VISN 4: Pittsburgh, PA; Altoona, PA; Coatesville, PA; Erie, PA; Lebanon, PA; Wilkes-Barre, PA; Philadelphia, PA; Butler, PA; Wilmington, DE
Mid-Atlantic CPAC
828-257-3758
VISN 5: Martinsburg, WV; Huntington, WV; Beckley, WV; Clarksburg, WV; Washington, DC; Baltimore, MD

VISN 6: Hampton, VA; Richmond, VA; Salem, VA; Asheville, NC; Fayetteville, NC; Durham, NC; Salisbury, NC

VISN 7: Birmingham, AL; Central Alabama, AL; Tuscaloosa, AL; Atlanta, GA; Dublin, GA; Augusta, GA; Charleston, SC; Columbia, SC
Florida/Caribbean CPAC
407-599-8095
VISN 8: Orlando, FL; N Florida/S Georgia; Tampa, FL; Miami, FL; West Palm Beach, FL; Bay Pines, FL; San Juan, PR
Mid-South CPAC
629-224-5062
VISN 9: Lexington, KY; Louisville, KY; Tennessee Valley, TN; Memphis, TN; Mountain Home, TN

VISN 16: Central Arkansas; Fayetteville, AR; Biloxi, MS; Jackson, MS; Shreveport, LA; New Orleans, LA; Alexandria, LA

VISN 17: North Texas; Amarillo, TX; Central Texas; El Paso, TX; West Texas; Houston, TX; South Texas; Texas Valley Coastal Bend
North Central CPAC
608-821-7525
VISN 10: Battle Creek, MI; Saginaw, MI; Ann Arbor, MI; Detroit, MI; Marion, IN; Indianapolis, IN; Cleveland, OH; Columbus, OH; Cincinnati, OH; Dayton, OH; Chillicothe, OH

VISN 12: Iron Mountain, MI; Madison, WI; Milwaukee, WI; Tomah, WI; Chicago, IL; Hines, IL; North Chicago, IL; Illiana, IL
Central Plains CPAC
913-758-6806
VISN 15: Heartland (E. Kansas; Wichita, KS; Columbia, MO); St Louis/Poplar Bluff, MO; Marion, IL

VISN 19: Montana; Cheyenne, WY; Sheridan, WY; Salt Lake City, UT; Eastern Colorado, CO; Grand Junction, CO; Muskogee, OK; Oklahoma City, OK

VISN 23: Fargo, ND; Minneapolis, MN; St Cloud, MN; Black Hills, SD; Sioux Falls, SD; Omaha, NE
West CPAC
702-341-3562
VISN 20: Alaska; Puget Sound, WA; Spokane, WA; Walla Walla, WA; Boise, ID; Portland, OR; Roseburg, OR; White City, OR

VISN 21: Northern California (Sacramento & Martinez); Central California (Fresno); San Francisco, CA; Palo Alto, CA; Pacific Islands; Sierra Nevada, NV; Southern Nevada, NV

VISN 22: Los Angeles, CA; Long Beach, CA; Loma Linda, CA; San Diego, CA; Northern Arizona; Phoenix, AZ; Southern Arizona; New Mexico

Standardized Episodes of Care (SEOC) Billing Code Information

The VA SEOC Billing Code List provides preapproved billing codes associated with the services within each available SEOC. The list also contains billing codes that require TPP precertification, called "Precertification (Precert) Codes.” While the codes have been clinically approved in the referral by VA as part of the SEOC, an additional precertification request must be submitted by VHA Revenue Operations to the Veteran’s TPP for the precert codes.

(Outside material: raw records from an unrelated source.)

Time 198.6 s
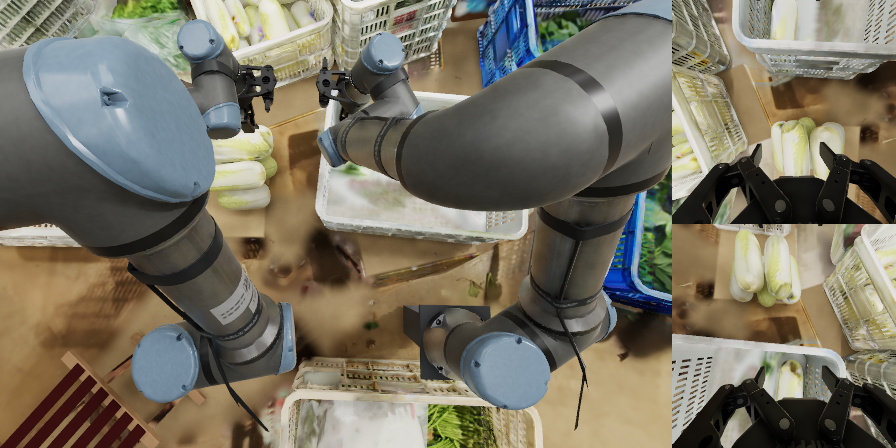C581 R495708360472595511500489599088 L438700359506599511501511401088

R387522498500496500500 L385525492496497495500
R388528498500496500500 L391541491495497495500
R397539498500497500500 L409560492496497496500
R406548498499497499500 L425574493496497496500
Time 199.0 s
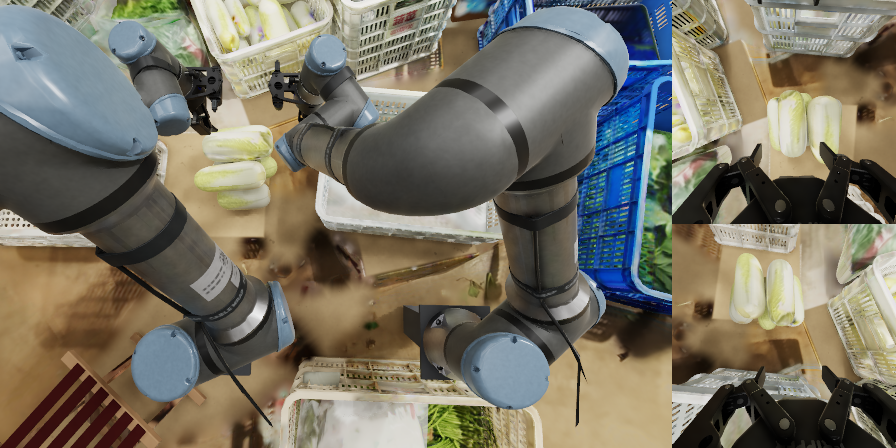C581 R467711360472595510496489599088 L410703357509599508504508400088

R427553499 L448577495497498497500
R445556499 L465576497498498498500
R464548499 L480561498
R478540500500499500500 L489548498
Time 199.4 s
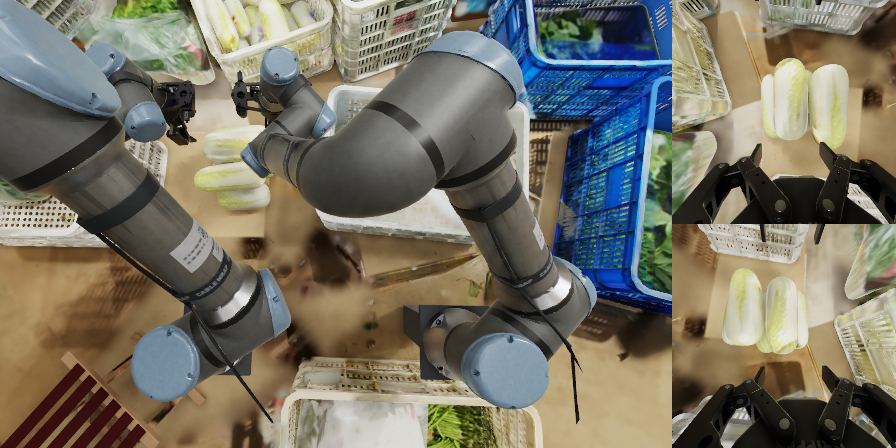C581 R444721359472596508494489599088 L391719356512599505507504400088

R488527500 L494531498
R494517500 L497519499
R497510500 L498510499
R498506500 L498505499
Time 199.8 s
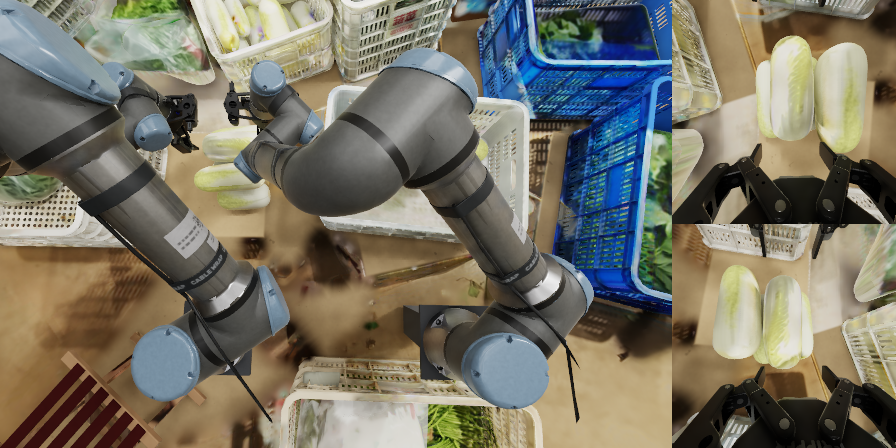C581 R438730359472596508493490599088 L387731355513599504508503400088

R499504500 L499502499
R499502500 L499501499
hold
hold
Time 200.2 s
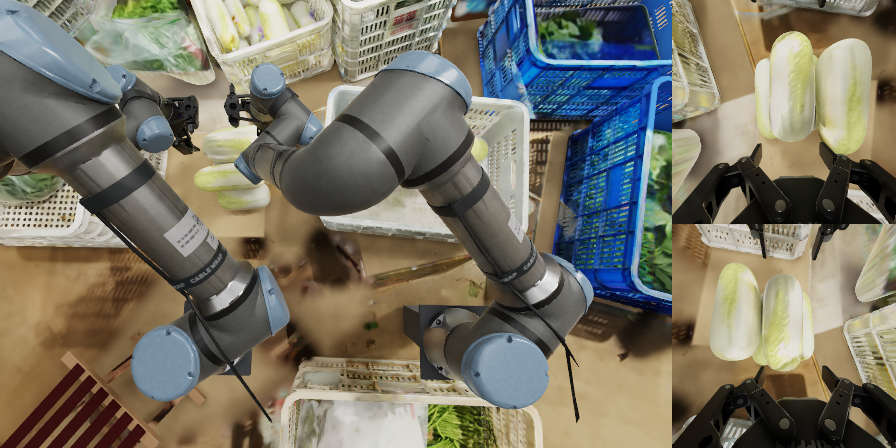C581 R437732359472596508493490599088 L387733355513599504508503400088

Prior to viewing the VA SEOC Billing Code List, you must accept the terms and conditions defined
in the License for Use Of Current Procedural Terminology.

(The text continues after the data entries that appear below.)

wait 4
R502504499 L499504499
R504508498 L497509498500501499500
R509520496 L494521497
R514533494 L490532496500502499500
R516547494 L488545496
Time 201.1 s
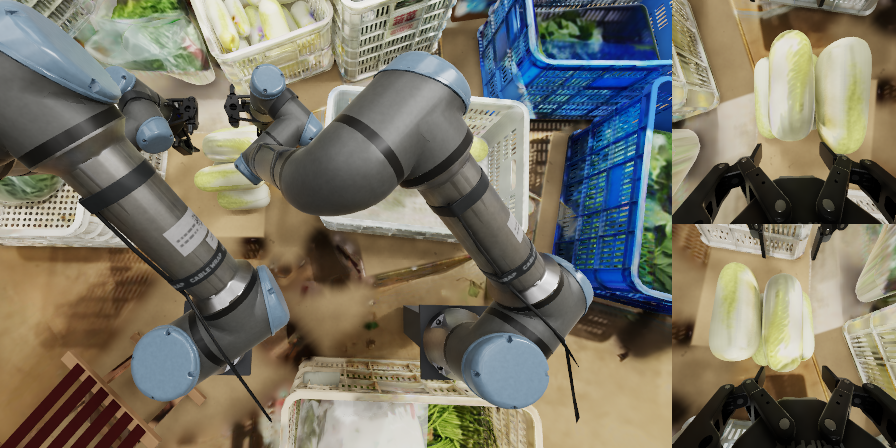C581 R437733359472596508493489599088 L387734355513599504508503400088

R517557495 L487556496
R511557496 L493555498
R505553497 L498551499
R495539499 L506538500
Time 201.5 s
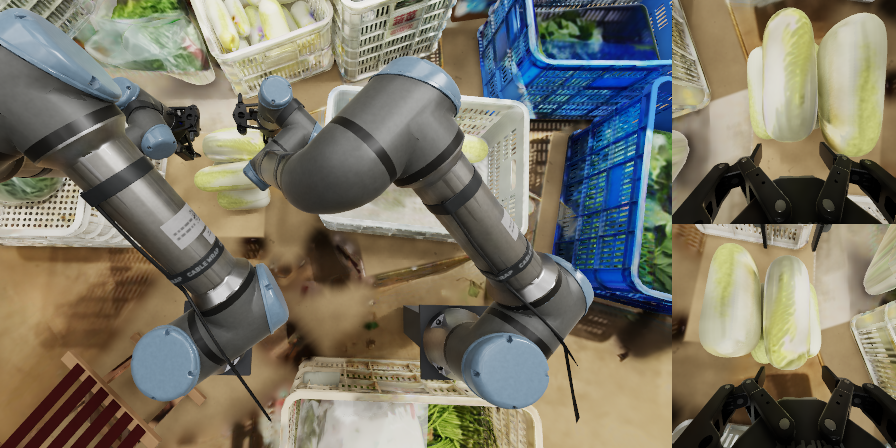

Additional Coding Information

Ancillary Codes: Please note that claims for ancillary services will be processed in accordance with CMS NCCI, MUE, and related edits.

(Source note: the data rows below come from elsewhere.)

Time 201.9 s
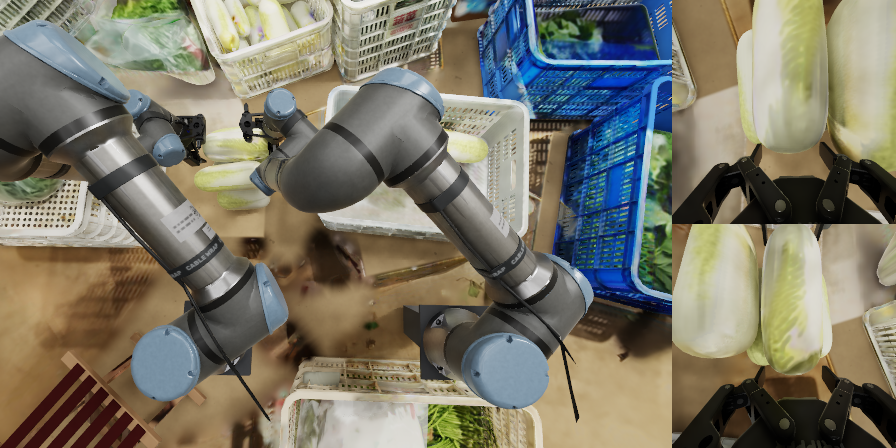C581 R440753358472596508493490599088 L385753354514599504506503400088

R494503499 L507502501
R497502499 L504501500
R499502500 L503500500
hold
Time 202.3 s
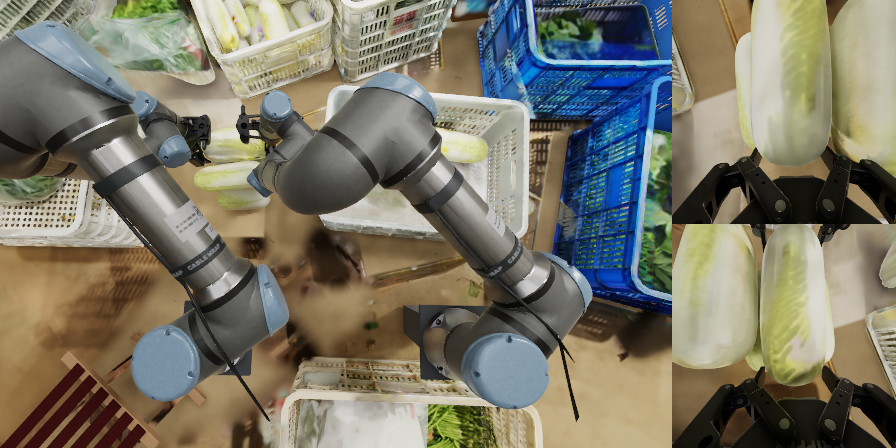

If code(s) are not on SEOC: Services provided must be appropriate and necessary to accomplish the intent of the referring provider's order/consult request. The SEOC describes the most likely scope of care necessary, but other services may be allowed in certain circumstances if necessary for completing the referral.